The company has reported exceptional long-term survival rates for patients with Hypoplastic Left Heart Syndrome (HLHS) treated with their product Lomecel-B™. HLHS is a severe congenital heart defect where the left ventricle is underdeveloped, impeding the heart’s ability to adequately pump blood. Despite current surgical interventions, survival rates to adolescence remain between 50% to 60%. The quest for improved treatments is crucial for enhancing both short and long-term outcomes for these infants.
The ELPIS I trial, an open-label and Phase 1 study, aimed at evaluating the safety of Lomecel-B™ in HLHS patients. These patients underwent the Glenn Procedure, a type of open-heart surgery, at around 4-5 months old. The results, previously published in the European Heart Journal Open in 2023, revealed that the primary safety endpoint was met. All patients survived, did not require transplants, and maintained expected growth rates one year post-treatment.
Further analysis involved following the ten ELPIS I participants (seven males and three females) for five years post-Glenn surgery and Lomecel-B™ treatment. The goal was to assess long-term survival and transplant-free survival. Comparisons were made with historical data from the Single Ventricle Reconstruction (SVR) Trial, which involved patients who had the same shunt type at Stage I Norwood operation followed by Glenn procedures. Key outcomes demonstrated a 100% survival rate without the need for heart transplants for five years among those treated with Lomecel-B™. In contrast, the SVR trial showed 83% survival with a 5.2% heart transplantation rate.

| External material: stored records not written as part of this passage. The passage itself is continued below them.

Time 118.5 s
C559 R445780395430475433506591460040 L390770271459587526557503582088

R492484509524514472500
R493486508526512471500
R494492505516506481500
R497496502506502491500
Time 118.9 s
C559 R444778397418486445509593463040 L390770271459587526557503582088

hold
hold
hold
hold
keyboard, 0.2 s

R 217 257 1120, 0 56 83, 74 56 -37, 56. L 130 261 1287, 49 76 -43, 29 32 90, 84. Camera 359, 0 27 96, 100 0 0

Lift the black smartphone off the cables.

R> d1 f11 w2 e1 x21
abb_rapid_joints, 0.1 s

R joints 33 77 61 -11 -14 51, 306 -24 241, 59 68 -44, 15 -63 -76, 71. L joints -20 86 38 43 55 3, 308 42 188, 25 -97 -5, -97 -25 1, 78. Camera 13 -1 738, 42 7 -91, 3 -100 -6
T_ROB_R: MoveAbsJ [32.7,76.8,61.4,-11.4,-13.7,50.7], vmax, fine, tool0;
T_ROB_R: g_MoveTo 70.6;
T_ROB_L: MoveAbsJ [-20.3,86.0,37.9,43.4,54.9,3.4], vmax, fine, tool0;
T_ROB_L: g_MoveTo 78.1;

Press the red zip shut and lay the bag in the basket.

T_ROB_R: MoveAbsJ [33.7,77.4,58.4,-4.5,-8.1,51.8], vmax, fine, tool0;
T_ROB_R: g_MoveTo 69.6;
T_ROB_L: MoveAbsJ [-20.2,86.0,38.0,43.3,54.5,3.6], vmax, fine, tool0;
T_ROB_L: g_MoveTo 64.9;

No major adverse cardiovascular events (MACE) or safety issues related to Lomecel-B™ were observed during the study. The data support Lomecel-B™ as a valuable adjunct to HLHS reconstruction surgery, potentially enhancing transplant-free survival.
Building on these promising results, the ELPIS II Phase 2b clinical trial is currently underway, comparing Lomecel-B™ with the standard care for HLHS. This trial involves 38 pediatric patients across twelve premier treatment institutions in the U.S. Conducted in collaboration with the National Heart, Lung, and Blood Institute (NHLBI) and supported by grants from the National Institutes of Health (NIH), the trial seeks to validate the initial positive outcomes of ELPIS I.
Lomecel-B™ has garnered multiple designations from the U.S. Food and Drug Administration (FDA), including Orphan Drug designation, Fast Track designation, and Rare Pediatric Disease designation for HLHS. These recognitions facilitate greater regulatory support during the product's development.
Dr. Joshua Hare, Co-founder, Chief Science Officer, and Chairman at Longeveron, emphasized the significance of these findings. He underscored the potential of Lomecel-B™ to positively impact patients suffering from HLHS, a devastating condition. Encouraged by the ELPIS I data, Longeveron is actively progressing with the ELPIS II Phase 2b trial, which could form the basis for a Biologics License Application (BLA) for potential approval.
HLHS affects approximately 1,000 infants annually in the U.S. Current treatment involves a complex three-stage heart reconstruction surgery over five years, yet many infants fail to reach adolescence. Improving right ventricular function remains a critical unmet medical need, and Lomecel-B™ could play a crucial role in addressing this challenge.
Lomecel-B™ is derived from specialized cells in the bone marrow of young, healthy adult donors. Known as medicinal signaling cells (MSCs), these cells are vital to the body's repair mechanisms, performing functions such as tissue formation and responding to injury or disease. They secrete bioactive factors with immunomodulatory and regenerative properties, suggesting wide-ranging applications for rare and age-related diseases.
Longeveron continues to explore the therapeutic potential of Lomecel-B™ across various indications, including HLHS, Alzheimer's disease, and aging-related frailty, with multiple FDA designations supporting its development.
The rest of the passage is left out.